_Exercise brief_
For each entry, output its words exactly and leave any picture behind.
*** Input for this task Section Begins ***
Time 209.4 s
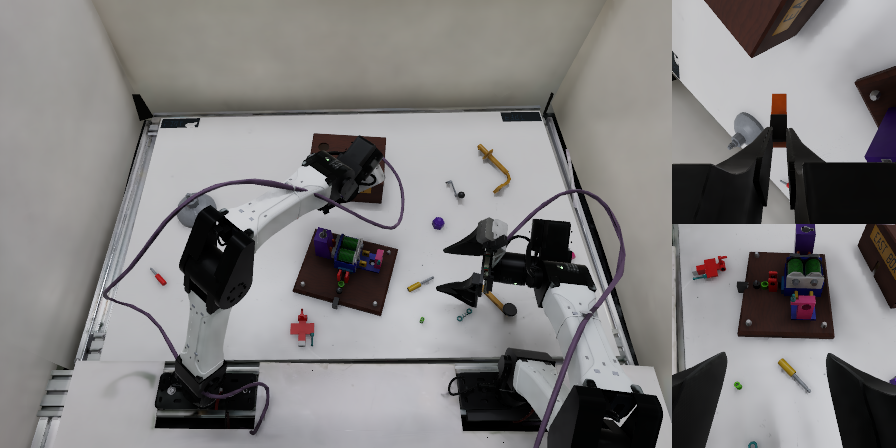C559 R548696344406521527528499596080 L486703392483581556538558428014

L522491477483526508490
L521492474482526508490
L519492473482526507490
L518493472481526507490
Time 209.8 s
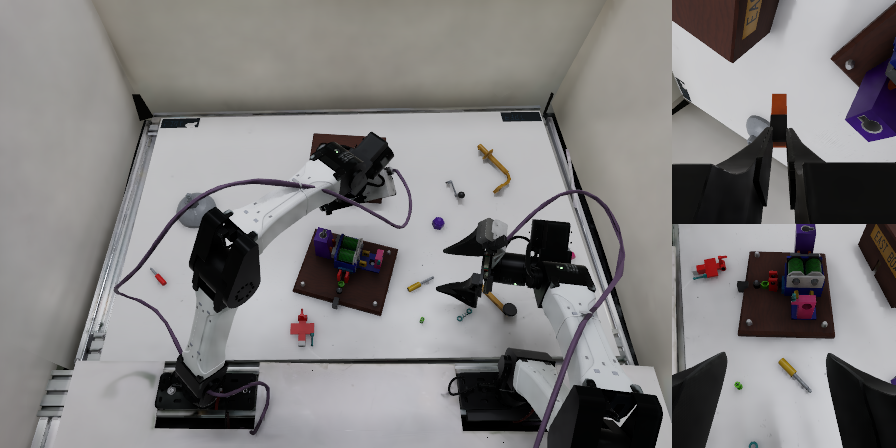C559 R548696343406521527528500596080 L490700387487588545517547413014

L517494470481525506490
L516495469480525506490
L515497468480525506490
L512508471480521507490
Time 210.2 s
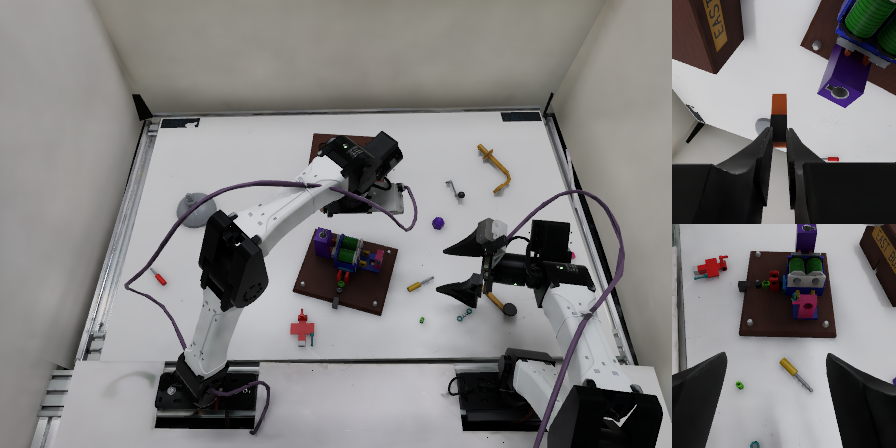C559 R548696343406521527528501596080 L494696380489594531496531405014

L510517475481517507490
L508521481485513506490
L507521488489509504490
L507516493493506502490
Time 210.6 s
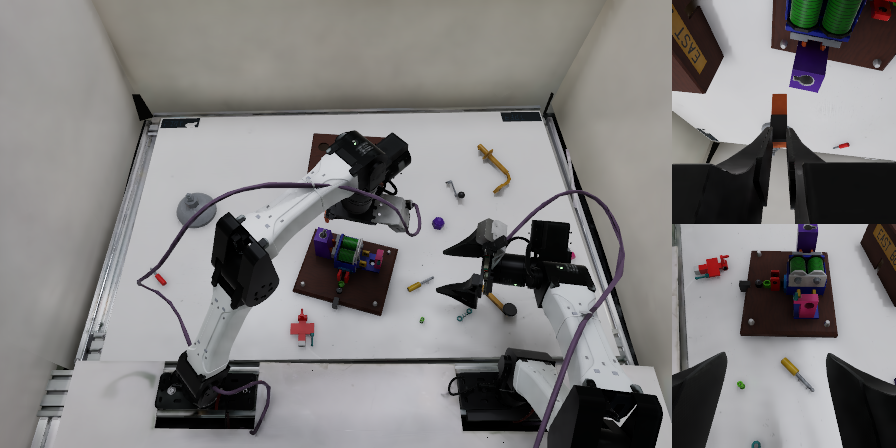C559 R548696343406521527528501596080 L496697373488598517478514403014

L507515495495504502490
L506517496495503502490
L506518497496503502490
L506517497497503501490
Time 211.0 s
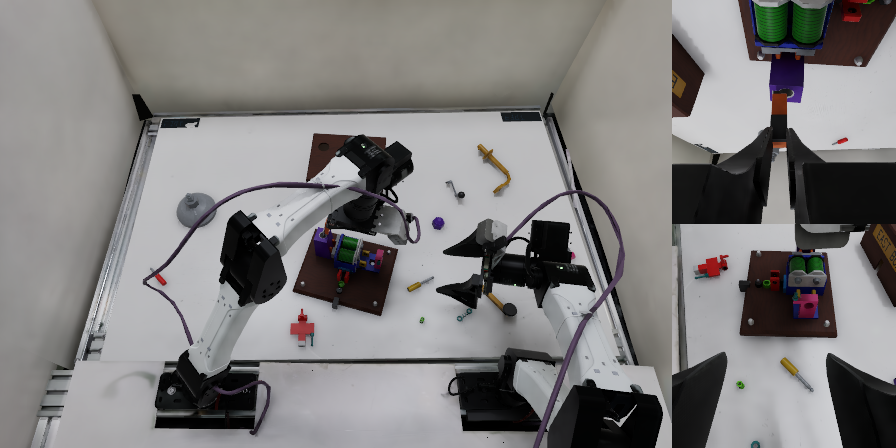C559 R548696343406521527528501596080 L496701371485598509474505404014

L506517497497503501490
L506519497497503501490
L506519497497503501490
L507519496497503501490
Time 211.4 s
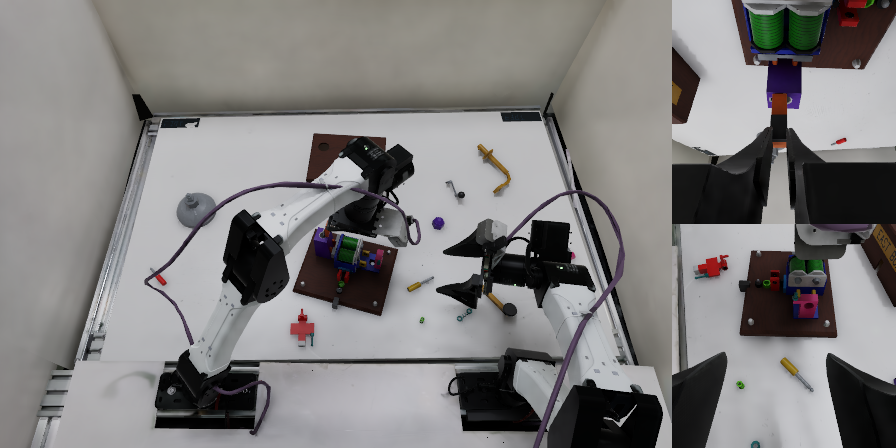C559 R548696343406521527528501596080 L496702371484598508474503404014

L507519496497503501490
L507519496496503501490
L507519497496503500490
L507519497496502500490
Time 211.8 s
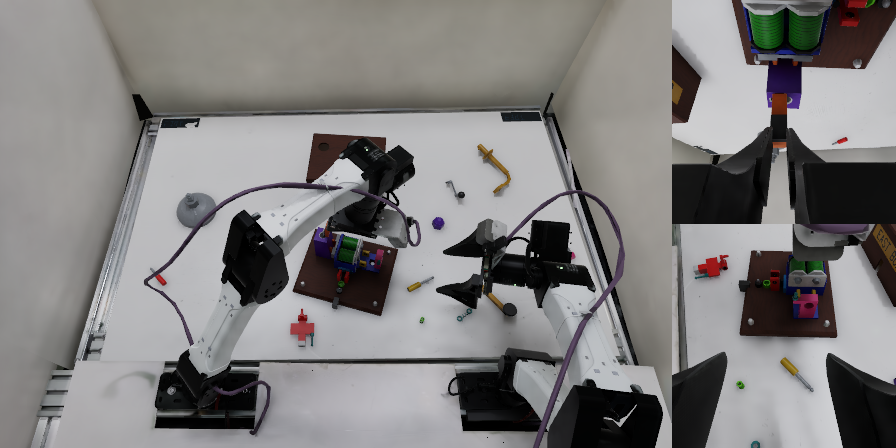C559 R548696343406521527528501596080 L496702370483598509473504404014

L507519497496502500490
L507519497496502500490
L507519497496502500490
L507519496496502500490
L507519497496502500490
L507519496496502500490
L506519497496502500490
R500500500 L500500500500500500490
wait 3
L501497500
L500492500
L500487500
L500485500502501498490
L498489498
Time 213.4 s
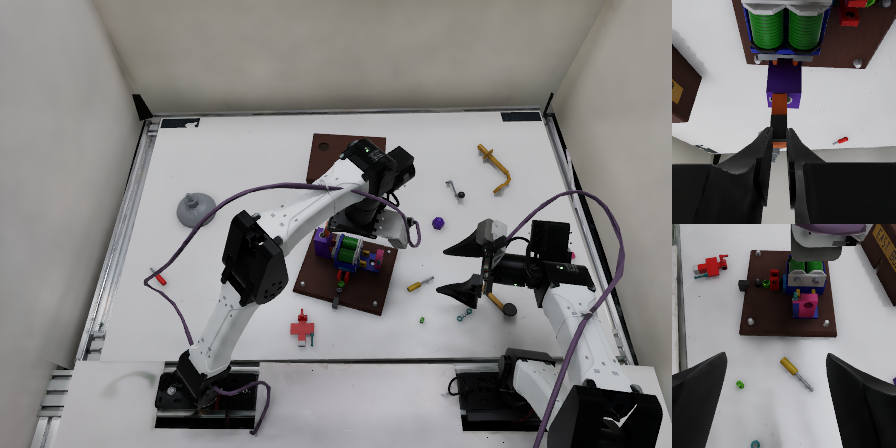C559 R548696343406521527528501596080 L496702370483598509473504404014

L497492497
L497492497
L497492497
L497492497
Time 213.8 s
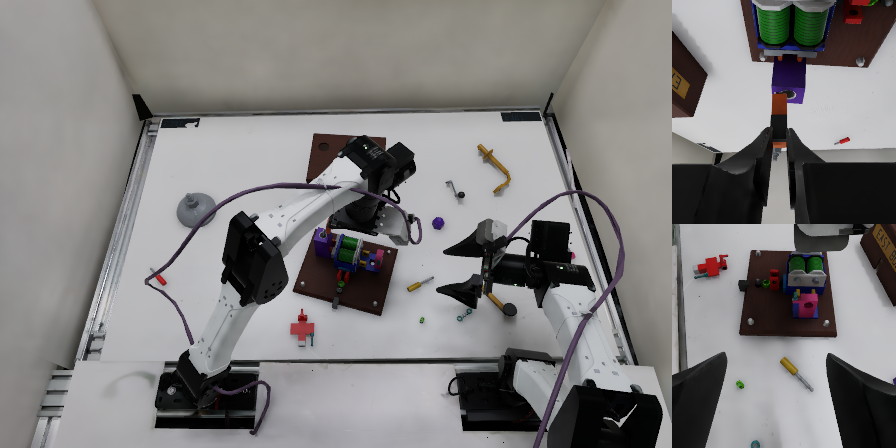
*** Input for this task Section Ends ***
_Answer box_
Time 209.4 s
C559 R548696344406521527528499596080 L486703392483581556538558428014

L522491477483526508490
L521492474482526508490
L519492473482526507490
L518493472481526507490
Time 209.8 s
C559 R548696343406521527528500596080 L490700387487588545517547413014

L517494470481525506490
L516495469480525506490
L515497468480525506490
L512508471480521507490
Time 210.2 s
C559 R548696343406521527528501596080 L494696380489594531496531405014

L510517475481517507490
L508521481485513506490
L507521488489509504490
L507516493493506502490
Time 210.6 s
C559 R548696343406521527528501596080 L496697373488598517478514403014

L507515495495504502490
L506517496495503502490
L506518497496503502490
L506517497497503501490
Time 211.0 s
C559 R548696343406521527528501596080 L496701371485598509474505404014

L506517497497503501490
L506519497497503501490
L506519497497503501490
L507519496497503501490
Time 211.4 s
C559 R548696343406521527528501596080 L496702371484598508474503404014

L507519496497503501490
L507519496496503501490
L507519497496503500490
L507519497496502500490
Time 211.8 s
C559 R548696343406521527528501596080 L496702370483598509473504404014

L507519497496502500490
L507519497496502500490
L507519497496502500490
L507519496496502500490
L507519497496502500490
L507519496496502500490
L506519497496502500490
R500500500 L500500500500500500490
wait 3
L501497500
L500492500
L500487500
L500485500502501498490
L498489498
Time 213.4 s
C559 R548696343406521527528501596080 L496702370483598509473504404014

L497492497
L497492497
L497492497
L497492497
Time 213.8 s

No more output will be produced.